Not only did the new policy make it easier for all transgender people to acquire a federal ID with a new gender marker, it also served as a key reference point for a slate of other federal and state-level changes.
In 2013, for example, the Social Security Administration adopted a gender change policy nearly identical to the State Department’s, requiring only “medical certification of appropriate clinical treatment for gender transition” in lieu of proof of SRS. That policy has been crucial for transgender people who do not wish to be outed to employers.
With federal regulations changing thanks to a largely trans-friendly Obama administration, state laws around driver’s licenses and birth certificates have been falling in line at an extraordinary pace, even in some conservative parts of the country. Now, the majority of states do not require SRS to update a driver’s license. Modernized birth certificate laws are inching across the halfway point.
And six years later, the State Department’s policy change is still paying dividends for transgender people. Earlier this month, for example, the Michigan Secretary of State announced that the state would accept passports as proof of gender for updated driver’s licenses and state IDs. That change came after the American Civil Liberties Union (ACLU) filed a lawsuit against the state on behalf of six transgender plaintiffs who had been refused updated state identification.

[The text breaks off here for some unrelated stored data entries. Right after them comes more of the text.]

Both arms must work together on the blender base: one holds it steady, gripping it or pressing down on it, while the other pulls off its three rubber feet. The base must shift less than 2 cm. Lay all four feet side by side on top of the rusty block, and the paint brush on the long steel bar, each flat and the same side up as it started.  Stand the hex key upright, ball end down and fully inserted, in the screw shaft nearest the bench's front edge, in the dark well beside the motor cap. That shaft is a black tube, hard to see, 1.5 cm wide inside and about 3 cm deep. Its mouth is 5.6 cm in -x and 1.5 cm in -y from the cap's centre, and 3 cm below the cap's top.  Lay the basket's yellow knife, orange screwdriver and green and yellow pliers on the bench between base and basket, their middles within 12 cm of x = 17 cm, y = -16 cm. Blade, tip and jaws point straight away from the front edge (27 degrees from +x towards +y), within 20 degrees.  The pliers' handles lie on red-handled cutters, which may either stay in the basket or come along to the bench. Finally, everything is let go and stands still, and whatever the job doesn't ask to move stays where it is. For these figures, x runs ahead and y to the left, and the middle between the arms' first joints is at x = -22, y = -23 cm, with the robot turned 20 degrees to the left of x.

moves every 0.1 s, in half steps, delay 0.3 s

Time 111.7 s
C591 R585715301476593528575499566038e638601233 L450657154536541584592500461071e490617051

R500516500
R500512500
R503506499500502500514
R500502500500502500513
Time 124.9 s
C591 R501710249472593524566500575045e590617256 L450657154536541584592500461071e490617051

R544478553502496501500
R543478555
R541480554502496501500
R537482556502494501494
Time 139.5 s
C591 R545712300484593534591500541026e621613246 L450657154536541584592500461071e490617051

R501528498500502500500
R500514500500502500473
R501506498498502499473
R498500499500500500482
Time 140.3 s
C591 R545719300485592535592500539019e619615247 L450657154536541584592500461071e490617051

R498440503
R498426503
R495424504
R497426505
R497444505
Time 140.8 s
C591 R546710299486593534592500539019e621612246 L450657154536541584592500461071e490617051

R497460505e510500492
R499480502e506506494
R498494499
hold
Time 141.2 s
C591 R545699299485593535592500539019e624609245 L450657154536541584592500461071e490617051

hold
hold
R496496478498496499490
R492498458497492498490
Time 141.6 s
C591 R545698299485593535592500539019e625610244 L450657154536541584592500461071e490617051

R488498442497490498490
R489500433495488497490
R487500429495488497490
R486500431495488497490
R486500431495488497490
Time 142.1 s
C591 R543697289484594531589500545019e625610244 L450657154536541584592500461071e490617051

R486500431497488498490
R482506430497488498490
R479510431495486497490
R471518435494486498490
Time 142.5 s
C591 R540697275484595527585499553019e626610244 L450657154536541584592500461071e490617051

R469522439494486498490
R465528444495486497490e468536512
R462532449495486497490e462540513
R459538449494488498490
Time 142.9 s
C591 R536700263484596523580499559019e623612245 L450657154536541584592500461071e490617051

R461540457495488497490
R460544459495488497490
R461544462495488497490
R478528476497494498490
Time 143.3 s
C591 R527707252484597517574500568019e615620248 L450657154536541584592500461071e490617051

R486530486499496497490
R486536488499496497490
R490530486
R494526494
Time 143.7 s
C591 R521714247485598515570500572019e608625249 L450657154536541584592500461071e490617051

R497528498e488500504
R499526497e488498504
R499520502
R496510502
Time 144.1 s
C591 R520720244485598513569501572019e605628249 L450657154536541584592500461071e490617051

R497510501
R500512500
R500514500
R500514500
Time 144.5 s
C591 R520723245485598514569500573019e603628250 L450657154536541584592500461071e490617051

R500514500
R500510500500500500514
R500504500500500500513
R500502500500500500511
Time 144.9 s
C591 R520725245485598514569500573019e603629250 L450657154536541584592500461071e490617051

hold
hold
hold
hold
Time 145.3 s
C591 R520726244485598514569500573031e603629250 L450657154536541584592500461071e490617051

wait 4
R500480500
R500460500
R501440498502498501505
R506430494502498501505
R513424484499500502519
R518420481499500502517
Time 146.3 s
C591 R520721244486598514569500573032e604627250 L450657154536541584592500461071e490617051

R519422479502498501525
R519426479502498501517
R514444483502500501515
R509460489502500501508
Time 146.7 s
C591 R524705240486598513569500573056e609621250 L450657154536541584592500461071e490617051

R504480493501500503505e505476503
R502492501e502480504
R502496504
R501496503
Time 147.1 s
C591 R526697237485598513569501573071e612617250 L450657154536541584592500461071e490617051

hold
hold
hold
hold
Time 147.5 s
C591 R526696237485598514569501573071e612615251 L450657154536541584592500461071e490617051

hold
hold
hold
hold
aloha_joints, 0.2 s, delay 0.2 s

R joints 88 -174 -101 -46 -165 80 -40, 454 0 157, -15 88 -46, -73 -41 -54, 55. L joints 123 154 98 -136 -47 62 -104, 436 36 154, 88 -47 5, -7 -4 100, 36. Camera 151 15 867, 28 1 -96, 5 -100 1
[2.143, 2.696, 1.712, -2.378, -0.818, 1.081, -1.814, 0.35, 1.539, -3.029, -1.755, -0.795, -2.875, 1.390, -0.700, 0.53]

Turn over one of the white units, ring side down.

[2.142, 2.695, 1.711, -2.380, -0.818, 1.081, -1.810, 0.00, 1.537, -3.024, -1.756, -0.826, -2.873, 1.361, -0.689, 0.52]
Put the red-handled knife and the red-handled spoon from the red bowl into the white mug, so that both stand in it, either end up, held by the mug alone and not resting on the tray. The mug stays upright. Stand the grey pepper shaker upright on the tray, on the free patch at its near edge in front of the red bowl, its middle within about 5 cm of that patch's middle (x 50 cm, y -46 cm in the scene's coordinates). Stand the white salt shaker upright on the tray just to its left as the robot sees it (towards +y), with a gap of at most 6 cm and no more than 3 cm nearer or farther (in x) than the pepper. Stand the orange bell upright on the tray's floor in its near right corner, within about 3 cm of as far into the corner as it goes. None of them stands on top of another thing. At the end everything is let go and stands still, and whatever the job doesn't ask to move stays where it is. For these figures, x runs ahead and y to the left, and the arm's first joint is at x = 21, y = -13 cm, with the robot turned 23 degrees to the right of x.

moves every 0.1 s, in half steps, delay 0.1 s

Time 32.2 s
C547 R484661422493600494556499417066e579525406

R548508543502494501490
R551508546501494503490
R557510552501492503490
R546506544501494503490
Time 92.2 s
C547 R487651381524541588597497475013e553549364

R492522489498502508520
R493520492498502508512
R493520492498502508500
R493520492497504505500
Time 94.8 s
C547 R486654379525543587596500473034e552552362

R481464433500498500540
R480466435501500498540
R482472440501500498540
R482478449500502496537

The ACLU was able to use the fact that Michigan’s former policy “stands in contrast with the decisions of the federal government” as leverage in its legal complaint (PDF). The first such federal decision the legal nonprofit listed was the State Department’s 2010 passport policy. Two plaintiffs in the case had passports with the correct gender markers but were still denied updated driver’s licenses. The ACLU will be pushing for an even simpler policy, but now, those plaintiffs—and many other transgender people in the state—will be able to update their ID thanks, in part, to Clinton’s State Department.
Clinton herself hasn’t claimed a tremendous amount of responsibility for advancing transgender rights in the United States, nor should she. The progress of recent years can be attributed to a long history of transgender activism and to key players in the Obama administration, of which the former secretary of state is just one.
But with transgender rights on the line across the country, Clinton’s role shouldn’t be forgotten, either. Six years ago, her State Department added momentum to a movement that has protected transgender people’s jobs and helped them travel abroad. As her childhood friend wrote, that should indeed be something to be proud of.